Active techniques serve the purpose of notifying linked data consumers about the existence of data. A common way to spread information about data availability is to notify prospective consumers via the ping protocol, such as with web services like Ping the Semantic Web. Submission of data to search engines works in a similar way, such as with the form for notifying Sindice, a search engine for the semantic web.
Linked data also ranks well in regular search engines. For example, Martin Moore reported that in 2010 linked data resources from the BBC’s Wildlife Finder appeared high in Google search results for animal names [3].

References

  1. Designing URI sets for the UK public sector: a report from the Public Sector Information Domain of the CTO Council’s Cross-Government Enterprise Architecture [online]. 2009 [cit. 2012-02-26]. Available from WWW: http://www.cabinetoffice.gov.uk/sites/default/files/resources/designing-URI-sets-uk-public-sector.pdf
  2. MENDELSOHN, Noah. The self-describing web [online]. W3C TAG Finding. February 7th, 2009 [cit. 2012-04-11]. Available from WWW: http://www.w3.org/2001/tag/doc/selfDescribingDocuments
  3. MOORE, Martin. 10 reasons why news organizations should use ‘linked data’. Idea Lab [online]. March 16th, 2010 [cit. 2012-04-24]. Available from WWW: http://www.pbs.org/idealab/2010/03/10-reasons-why-news-organizations-should-use-linked-data073.html

2012-08-18

Linked data principles

The following post is an excerpt from my thesis entitled Linked open data for public sector information.
Linked data principles govern the use of the semantic web technologies described in the previous sections. Unlike the technologies, the principles are not backed by any standards body, such as the World Wide Web Consortium. Instead, they are community-driven and their sole enforcement mechanism is peer pressure. Nevertheless, this may turn out not to be the case in the near term future if the principles get incorporated into official policies and regulations, such as the ones that govern public sector institutions.
Linked data principles provide a guidance both for data publishers and consumers. For publishers, they offer the best practices that they have to comply with in order for their data to be recognized as linked data. From consumers’ perspective, the principles prescribe behaviour patterns that they can expect when working with linked data, such as what happens when linked data URIs are resolved in the course of content negotiation.
Compared with the principles of open data, there are fewer instances of the linked data principles. The original Linked Data Principles drafted by Tim Berners-Lee form a strong core that any other, and mostly derivative, linked data principles tend to cite or relate to.
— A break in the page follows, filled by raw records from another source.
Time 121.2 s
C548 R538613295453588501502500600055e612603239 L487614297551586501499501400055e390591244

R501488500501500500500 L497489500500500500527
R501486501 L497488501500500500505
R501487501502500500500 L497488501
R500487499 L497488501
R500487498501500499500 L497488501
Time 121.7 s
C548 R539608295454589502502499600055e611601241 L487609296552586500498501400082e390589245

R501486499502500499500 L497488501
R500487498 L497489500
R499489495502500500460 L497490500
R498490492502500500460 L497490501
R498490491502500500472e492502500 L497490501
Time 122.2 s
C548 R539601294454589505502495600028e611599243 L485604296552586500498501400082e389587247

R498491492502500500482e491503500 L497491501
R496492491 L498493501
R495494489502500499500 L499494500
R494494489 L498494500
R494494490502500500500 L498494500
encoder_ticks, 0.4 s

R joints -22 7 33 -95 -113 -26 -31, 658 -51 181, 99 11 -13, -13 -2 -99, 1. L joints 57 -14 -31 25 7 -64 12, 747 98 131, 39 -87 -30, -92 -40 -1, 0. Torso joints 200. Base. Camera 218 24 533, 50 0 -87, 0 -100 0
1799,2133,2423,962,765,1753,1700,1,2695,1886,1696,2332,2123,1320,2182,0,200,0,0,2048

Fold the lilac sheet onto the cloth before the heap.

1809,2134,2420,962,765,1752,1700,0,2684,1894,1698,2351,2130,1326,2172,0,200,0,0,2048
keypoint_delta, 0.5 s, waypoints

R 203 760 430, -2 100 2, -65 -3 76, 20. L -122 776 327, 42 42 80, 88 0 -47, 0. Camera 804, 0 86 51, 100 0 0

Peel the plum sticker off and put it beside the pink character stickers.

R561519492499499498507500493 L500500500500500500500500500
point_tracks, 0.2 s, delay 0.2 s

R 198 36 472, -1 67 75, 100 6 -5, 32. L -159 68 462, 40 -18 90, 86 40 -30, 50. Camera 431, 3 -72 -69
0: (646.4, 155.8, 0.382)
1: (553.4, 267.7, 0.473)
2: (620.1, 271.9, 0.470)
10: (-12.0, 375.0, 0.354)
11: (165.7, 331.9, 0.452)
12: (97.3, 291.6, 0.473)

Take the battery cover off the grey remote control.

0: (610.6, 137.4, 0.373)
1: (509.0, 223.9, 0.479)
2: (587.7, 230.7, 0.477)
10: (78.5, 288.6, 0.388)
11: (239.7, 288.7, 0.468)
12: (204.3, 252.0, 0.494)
Tim Berners-Lee's Linked Data Principles

Linked Data Principles, written by Tim Berners-Lee in 2006, effectively define what is linked data. The principles set a touchstone that may be used to determine if datasets qualify for being described as “linked data”, by covering all the necessary conditions that datasets need to fulfil in order to earn that label. These conditions are encapsulated in four succinct principles.
  1. Use URIs as names for things.
  2. Use HTTP URIs so that people can look up those names.
  3. When someone looks up a URI, provide useful information, using the standards (RDF, SPARQL).
  4. Include links to other URIs, so that they can discover more things.
Berners-Lee, the inventor of the World Wide Web, sees the principles as natural for the Web. He recounts that in writing down the principles he only captures his intentions that were already a part of his original architecture for the Web.
After the creation of the principles they were modified to a small extent, clarifying certain issues and making some parts more explicit. For example, the original version from 2006 did not explicitly mention what technologies should be used for achieving the prescribed behaviour of the data. This was amended later, making it clear that the technologies that were intended to be used were RDF and SPARQL.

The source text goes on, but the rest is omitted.